I’ve collected together most of what I’ve done with associative memory:
https://github.com/S6Regen/Associative-Memory-and-Self-Organizing-Maps-Experiments
I’ll see if I can connect it to ideas about self organizing maps. So that even in the face of excess data it can pick up and hold on strongly to the useful information rather than being overwhelmed and outputting weak averaged kind of responses.
The code is in Java.
Hi Sean two quick questions:
- Would it be possible to add some documentation in the form of a overview?
- If you use the SSD as ram are you not worried about the limited writes that can be performed on a SSD?
It seems self organizing maps (SOM) learn to some first approximation the manifold the input data resides on. And maybe the vectors learned are uniformly distributed on that manifold, though very non-uniformly the actual basis space. That could be useful for Probabilistic Programming which seems to be a new emerging area in machine learning.
I’ll have to read more about it.
I’m sure you can enact competitive learning similar to SOM with several associative memory (AM) systems converging through non-linear learning.

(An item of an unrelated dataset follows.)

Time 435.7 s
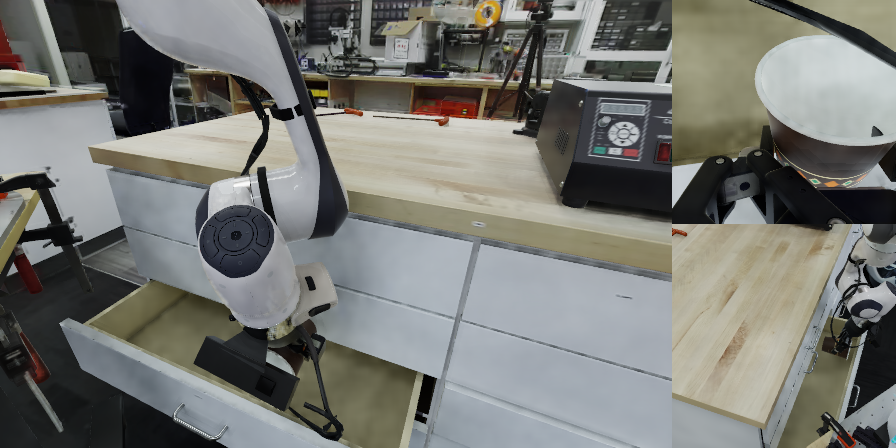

It should be able fill the AM’s to their maximum capacity, avoiding the dilution from trying to learn everything equally with linear learning.
I showed locality sensitive hashing AM that enables you to use the entire RAM of your system while still operating at reasonable speed. In fact you could give over an entire SSD drive to such an AM and still get reasonable speed. Or one SSD for each weight vector dimension. In practical reality then you could put 100 1Tbyte SSDs on a single USB hub and have a massive AM. Who would ever do such an experiment!

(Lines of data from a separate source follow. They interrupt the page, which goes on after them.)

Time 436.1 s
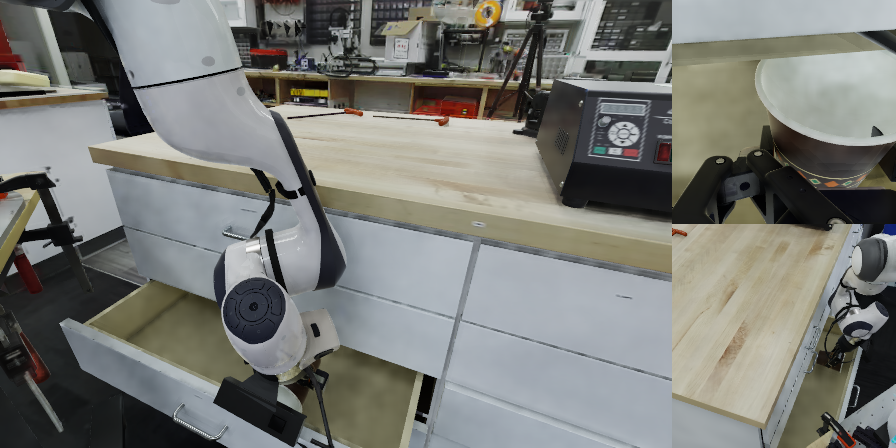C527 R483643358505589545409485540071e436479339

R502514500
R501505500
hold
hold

I guess you could get 10000 block read and writes per second with an SSD. Once the addressing setup is done on the SSD (disk latency) it can transmit the entire block of data very quickly. It should still be possible to train say 50 to 100 examples per second.
I did try it with a 10ms latency (rust based) harddrive one time and it was okay. But I didn’t fully explore the matter because I didn’t want to wreak the HD. That thing failed later of old age. Now I just run Linux off a cheap USB stick.
I’ll provide some documentation later when I’ve done more work.
A locality sensitive hash (LSH) maps the input data to some particular random set of bits. Because it is locality sensitive a small change in the input will only flip the state of a few of the output bits. The output bits can be viewed as bipolar values -1 and 1.
To get the output of the AM the input is LSHed and each bipolar value is multiplied by a weight and summed giving an output value.
To train the AM the output for a particular input is calculated and the error compared with the actual output wanted is calculated by subtraction. This error is divided by the number of weights and each weight is updated with this small fraction taking into account the sign of corresponding bipolar value.
Obviously when next recalled this will result in exactly the correct wanted output.
What then is the effect on previously stored <vector, scalar> pairs?
Each weight will have been ‘damaged’ by the small update. Assuming the bipolar values are relatively uncorrelated with those of the recently updated example then those weight errors will tend to cancel out because they randomly added and subtracted. The residue is just some Gaussian noise term due to the central limit theorem.
That is each previously stored pair is ‘damaged’ by a small Gaussian noise term as a result of storing or updating a new pair.
Repeatedly training over a small enough set of pairs using an AM with enough memory
drives the Gaussian noise terms to zero. That is probably an O(n^2) process compared to an O(n^3) process if you tried to solve the simultaneous linear equations by Gaussian elimination. If you use a good excess of memory it is a lot faster than O(n^2).
You can use a double LSH process to further push things for use with vast memory.
I got a big improvement in the error correcting associative memory by changing from a binary (bipolar) threshold step function (-1,1) to using a soft version of that, the signed square root. y=sqrt(x) ;x>=0 and y=-sqrt(-x) ;x<0
That function upon repeated application has 2 fixed point attractors -1 and 1.
There is almost certainly a better function to be found that would allow for the optimal recovery of signal from noise, but I’ll leave that for a paid computer scientist to find. The code is in the file AMEC2.java
I also have these neural networks I’m working that aim to find more controlled decision regions than conventional neural networks:
https://github.com/S6Regen/Black-Swan
Each layer is actually an “extreme learning machine” that in some sense allows more than fully connected behavior at the layer level. Also there are always back connections to the input. The activation function is “square of” which works very well with the evolution driven training, perhaps because it is sparsity inducing.